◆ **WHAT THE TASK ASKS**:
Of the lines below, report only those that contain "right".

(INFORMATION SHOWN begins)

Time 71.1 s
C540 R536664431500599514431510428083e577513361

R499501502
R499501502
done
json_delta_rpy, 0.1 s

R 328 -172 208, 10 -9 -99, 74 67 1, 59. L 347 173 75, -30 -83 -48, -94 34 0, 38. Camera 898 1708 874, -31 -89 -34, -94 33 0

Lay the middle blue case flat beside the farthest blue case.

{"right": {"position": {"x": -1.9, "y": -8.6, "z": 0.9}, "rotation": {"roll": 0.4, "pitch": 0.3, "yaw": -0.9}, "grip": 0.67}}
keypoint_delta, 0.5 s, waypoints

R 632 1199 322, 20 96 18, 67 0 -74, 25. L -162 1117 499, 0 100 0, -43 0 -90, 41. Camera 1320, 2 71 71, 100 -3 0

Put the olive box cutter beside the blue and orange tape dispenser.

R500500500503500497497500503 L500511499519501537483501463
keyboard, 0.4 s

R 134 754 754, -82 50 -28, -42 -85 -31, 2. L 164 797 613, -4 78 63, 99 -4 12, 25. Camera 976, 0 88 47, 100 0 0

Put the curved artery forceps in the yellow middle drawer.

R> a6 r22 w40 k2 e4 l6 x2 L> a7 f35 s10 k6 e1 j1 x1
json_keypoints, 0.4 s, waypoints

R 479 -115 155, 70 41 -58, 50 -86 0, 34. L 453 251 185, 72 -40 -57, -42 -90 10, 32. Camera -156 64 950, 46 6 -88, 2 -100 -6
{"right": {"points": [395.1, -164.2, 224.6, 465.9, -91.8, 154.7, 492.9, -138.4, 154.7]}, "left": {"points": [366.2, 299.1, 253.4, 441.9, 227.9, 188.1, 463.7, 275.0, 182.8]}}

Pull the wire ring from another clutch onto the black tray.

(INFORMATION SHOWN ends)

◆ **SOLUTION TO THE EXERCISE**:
{"right": {"position": {"x": -1.9, "y": -8.6, "z": 0.9}, "rotation": {"roll": 0.4, "pitch": 0.3, "yaw": -0.9}, "grip": 0.67}}
{"right": {"points": [395.1, -164.2, 224.6, 465.9, -91.8, 154.7, 492.9, -138.4, 154.7]}, "left": {"points": [366.2, 299.1, 253.4, 441.9, 227.9, 188.1, 463.7, 275.0, 182.8]}}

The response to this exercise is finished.